Oncogenic LPCAT1 Accelerates Intrahepatic Cholangiocarcinoma Development Through PI3K/Akt Signaling-Dependent Cell Cycle Regulation.

[BACKGROUND] Intrahepatic cholangiocarcinoma (ICC), a primary liver malignancy arising from the intrahepatic bile ducts, represents one of the most aggressive tumors with a dismal prognosis and ranks second only to hepatocellular carcinoma (HCC) in prevalence. Dysregulation of phospholipid metabolism is increasingly being implicated in tumorigenesis, and lysophosphatidylcholine acyltransferase (LPCAT) family members-key regulatory enzymes-play critical roles in various cancers, including HCC. However, their expression profiles and biological functions in ICC remain undefined.
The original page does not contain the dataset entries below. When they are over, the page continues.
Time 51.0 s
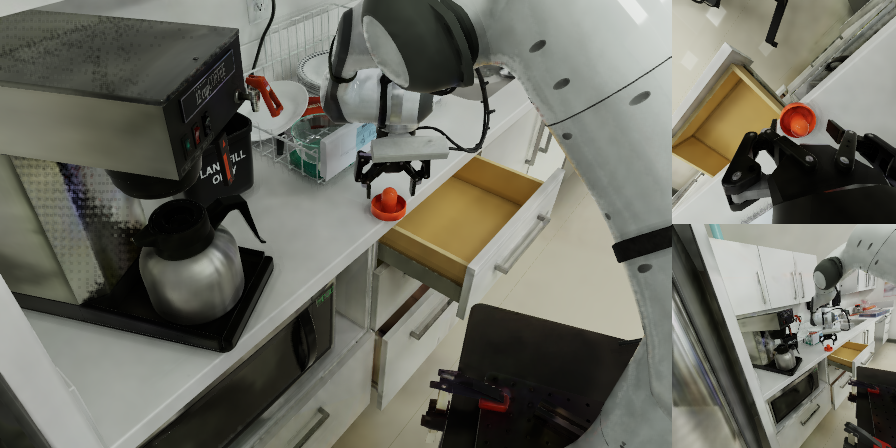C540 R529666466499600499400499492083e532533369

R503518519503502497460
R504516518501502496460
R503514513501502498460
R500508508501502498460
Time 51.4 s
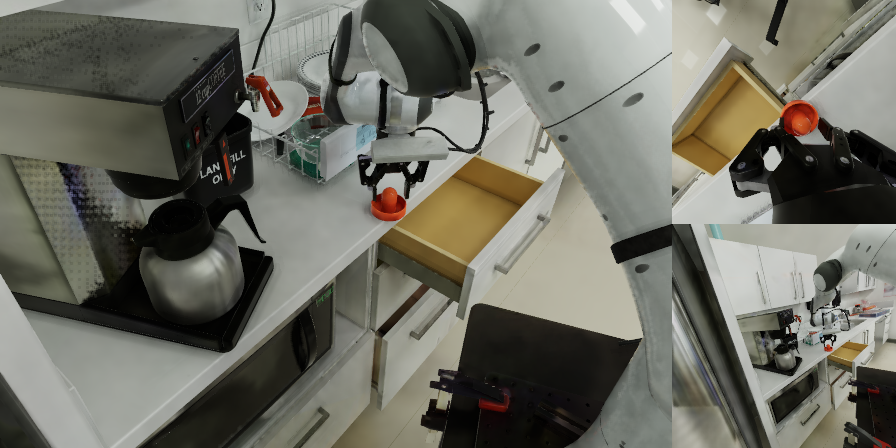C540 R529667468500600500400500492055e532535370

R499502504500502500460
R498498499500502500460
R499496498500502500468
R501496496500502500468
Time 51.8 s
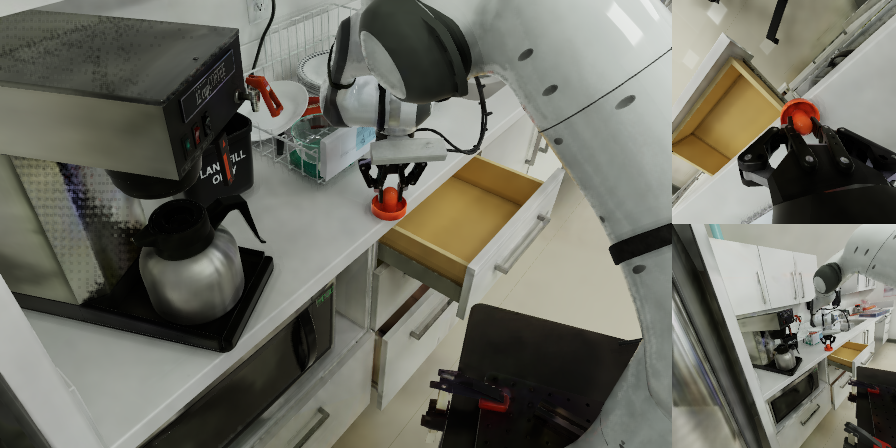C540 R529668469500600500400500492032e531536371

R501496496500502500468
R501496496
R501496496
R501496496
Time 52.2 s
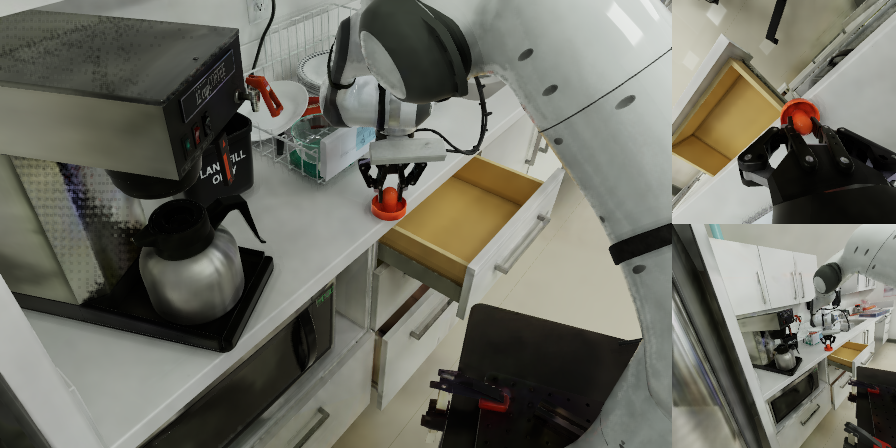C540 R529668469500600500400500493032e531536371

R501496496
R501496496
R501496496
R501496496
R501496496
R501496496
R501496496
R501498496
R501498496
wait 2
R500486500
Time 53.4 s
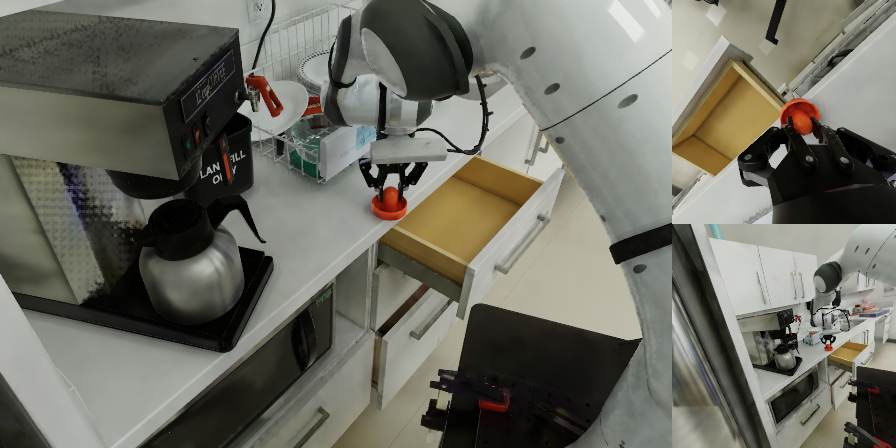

[METHODS] Immunochemistry experiments were used to examine the expression of LPCAT1 in ICC tissues. Both in vitro and in vivo functional assays were performed to investigate the functional role of LPCAT1 in regulating cell proliferation, apoptosis, and tumor growth. RNA sequencing and multiplex immunohistochemistry were used to explore the signaling pathways regulated by LPCAT1.

[RESULTS] We identified LPCAT1 as the most significantly upregulated LPCAT in both human and murine ICC tissues. Elevated LPCAT1 expression correlated with poor prognosis in ICC patients. Genetic silencing or overexpression of LPCAT1 dramatically altered the proliferation capacity of ICC cells both in vitro and in vivo. Furthermore, liver-specific LPCAT1 knockout mice (LPCAT1) exhibited significantly attenuated liver tumor burden in a chemically induced model of ICC. Combined immunoblot and RNA sequencing analyses revealed that LPCAT1 upregulates the expression of cell cycle proteins through activation of the PI3K/AKT signaling pathway, thereby promoting cellular proliferation and accelerating ICC progression.

[CONCLUSIONS] LPCAT1 upregulates cell cycle proteins through activation of the PI3K/AKT signaling pathway, thereby promoting cellular proliferation and accelerating ICC progression.